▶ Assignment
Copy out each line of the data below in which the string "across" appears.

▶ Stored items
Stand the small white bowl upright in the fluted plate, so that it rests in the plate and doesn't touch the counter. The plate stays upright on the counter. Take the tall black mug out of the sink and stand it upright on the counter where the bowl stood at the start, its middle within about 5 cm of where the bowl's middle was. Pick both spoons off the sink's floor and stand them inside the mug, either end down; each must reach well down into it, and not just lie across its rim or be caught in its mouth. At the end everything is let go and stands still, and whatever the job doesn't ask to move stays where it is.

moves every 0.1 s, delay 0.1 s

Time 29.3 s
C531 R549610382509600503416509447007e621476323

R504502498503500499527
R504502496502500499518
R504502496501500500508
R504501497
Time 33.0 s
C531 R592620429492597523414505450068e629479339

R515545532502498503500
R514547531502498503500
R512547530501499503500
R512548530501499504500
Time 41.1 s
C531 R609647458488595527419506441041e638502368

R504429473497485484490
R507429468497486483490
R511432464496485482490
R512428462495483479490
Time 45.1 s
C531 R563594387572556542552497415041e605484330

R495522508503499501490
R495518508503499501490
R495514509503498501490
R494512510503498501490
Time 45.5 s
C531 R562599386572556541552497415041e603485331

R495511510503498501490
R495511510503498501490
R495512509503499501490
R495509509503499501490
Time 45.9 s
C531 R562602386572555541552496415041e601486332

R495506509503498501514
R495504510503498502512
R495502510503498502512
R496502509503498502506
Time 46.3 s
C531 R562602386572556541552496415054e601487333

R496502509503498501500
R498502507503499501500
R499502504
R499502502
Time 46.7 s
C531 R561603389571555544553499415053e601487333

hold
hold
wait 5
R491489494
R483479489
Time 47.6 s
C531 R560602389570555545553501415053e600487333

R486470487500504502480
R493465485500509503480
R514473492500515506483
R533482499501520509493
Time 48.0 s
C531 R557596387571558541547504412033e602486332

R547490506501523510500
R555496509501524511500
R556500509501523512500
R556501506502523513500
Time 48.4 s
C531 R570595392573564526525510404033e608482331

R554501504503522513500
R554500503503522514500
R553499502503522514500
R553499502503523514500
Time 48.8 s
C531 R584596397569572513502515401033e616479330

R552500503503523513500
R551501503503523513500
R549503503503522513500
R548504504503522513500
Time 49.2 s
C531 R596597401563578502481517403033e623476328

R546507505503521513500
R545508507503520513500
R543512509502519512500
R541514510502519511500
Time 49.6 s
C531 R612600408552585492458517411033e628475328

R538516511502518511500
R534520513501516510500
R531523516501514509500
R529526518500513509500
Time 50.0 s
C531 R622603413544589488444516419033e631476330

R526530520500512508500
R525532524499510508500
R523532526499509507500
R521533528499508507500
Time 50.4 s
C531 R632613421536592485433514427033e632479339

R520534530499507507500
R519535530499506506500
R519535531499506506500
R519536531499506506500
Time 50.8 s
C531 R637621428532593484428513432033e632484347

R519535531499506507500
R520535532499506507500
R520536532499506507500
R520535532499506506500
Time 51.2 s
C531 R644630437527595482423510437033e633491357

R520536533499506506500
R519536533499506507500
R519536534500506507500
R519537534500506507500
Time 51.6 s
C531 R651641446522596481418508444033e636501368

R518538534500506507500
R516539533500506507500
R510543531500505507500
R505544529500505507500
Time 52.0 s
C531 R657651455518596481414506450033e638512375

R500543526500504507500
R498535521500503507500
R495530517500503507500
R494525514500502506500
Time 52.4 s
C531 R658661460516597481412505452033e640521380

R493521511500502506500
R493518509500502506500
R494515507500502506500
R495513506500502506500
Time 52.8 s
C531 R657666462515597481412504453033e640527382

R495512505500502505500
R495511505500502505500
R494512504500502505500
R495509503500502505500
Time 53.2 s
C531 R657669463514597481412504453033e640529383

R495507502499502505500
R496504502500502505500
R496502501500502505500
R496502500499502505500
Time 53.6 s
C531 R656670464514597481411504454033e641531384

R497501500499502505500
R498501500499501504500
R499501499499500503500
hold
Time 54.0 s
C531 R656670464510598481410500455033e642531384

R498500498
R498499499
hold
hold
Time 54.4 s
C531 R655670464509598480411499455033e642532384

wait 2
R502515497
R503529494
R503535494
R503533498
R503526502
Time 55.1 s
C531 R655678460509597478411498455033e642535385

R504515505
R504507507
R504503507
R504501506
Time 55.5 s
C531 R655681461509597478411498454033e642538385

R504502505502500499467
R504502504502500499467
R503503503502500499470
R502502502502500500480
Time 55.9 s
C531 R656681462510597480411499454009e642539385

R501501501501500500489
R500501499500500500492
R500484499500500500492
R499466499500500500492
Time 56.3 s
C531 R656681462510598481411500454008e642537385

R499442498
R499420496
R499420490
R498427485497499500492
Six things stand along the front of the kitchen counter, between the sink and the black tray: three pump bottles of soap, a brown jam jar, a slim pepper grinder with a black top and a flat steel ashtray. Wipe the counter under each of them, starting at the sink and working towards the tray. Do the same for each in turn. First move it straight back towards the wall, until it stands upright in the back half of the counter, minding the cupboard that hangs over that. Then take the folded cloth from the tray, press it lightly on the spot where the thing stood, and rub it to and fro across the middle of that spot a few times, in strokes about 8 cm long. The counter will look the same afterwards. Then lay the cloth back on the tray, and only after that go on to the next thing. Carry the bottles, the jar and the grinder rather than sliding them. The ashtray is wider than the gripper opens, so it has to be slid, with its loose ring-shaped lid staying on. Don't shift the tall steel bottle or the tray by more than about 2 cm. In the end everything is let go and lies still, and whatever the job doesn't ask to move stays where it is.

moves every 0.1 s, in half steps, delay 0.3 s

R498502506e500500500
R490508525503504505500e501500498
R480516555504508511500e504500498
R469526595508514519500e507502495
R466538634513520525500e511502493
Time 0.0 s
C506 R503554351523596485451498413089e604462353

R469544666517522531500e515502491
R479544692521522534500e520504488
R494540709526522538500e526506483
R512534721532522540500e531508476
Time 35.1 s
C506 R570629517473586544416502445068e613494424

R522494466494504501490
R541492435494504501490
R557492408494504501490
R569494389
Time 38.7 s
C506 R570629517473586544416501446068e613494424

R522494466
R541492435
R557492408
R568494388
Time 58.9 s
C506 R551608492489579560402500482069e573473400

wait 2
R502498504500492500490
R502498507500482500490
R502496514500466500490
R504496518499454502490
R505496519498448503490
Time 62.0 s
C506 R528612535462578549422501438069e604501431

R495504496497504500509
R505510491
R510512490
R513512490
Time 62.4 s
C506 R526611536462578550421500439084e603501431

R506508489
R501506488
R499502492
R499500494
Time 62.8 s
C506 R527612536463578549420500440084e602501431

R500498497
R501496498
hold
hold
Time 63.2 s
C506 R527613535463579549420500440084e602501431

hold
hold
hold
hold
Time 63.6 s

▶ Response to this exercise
Stand the small white bowl upright in the fluted plate, so that it rests in the plate and doesn't touch the counter. The plate stays upright on the counter. Take the tall black mug out of the sink and stand it upright on the counter where the bowl stood at the start, its middle within about 5 cm of where the bowl's middle was. Pick both spoons off the sink's floor and stand them inside the mug, either end down; each must reach well down into it, and not just lie across its rim or be caught in its mouth. At the end everything is let go and stands still, and whatever the job doesn't ask to move stays where it is.
Six things stand along the front of the kitchen counter, between the sink and the black tray: three pump bottles of soap, a brown jam jar, a slim pepper grinder with a black top and a flat steel ashtray. Wipe the counter under each of them, starting at the sink and working towards the tray. Do the same for each in turn. First move it straight back towards the wall, until it stands upright in the back half of the counter, minding the cupboard that hangs over that. Then take the folded cloth from the tray, press it lightly on the spot where the thing stood, and rub it to and fro across the middle of that spot a few times, in strokes about 8 cm long. The counter will look the same afterwards. Then lay the cloth back on the tray, and only after that go on to the next thing. Carry the bottles, the jar and the grinder rather than sliding them. The ashtray is wider than the gripper opens, so it has to be slid, with its loose ring-shaped lid staying on. Don't shift the tall steel bottle or the tray by more than about 2 cm. In the end everything is let go and lies still, and whatever the job doesn't ask to move stays where it is.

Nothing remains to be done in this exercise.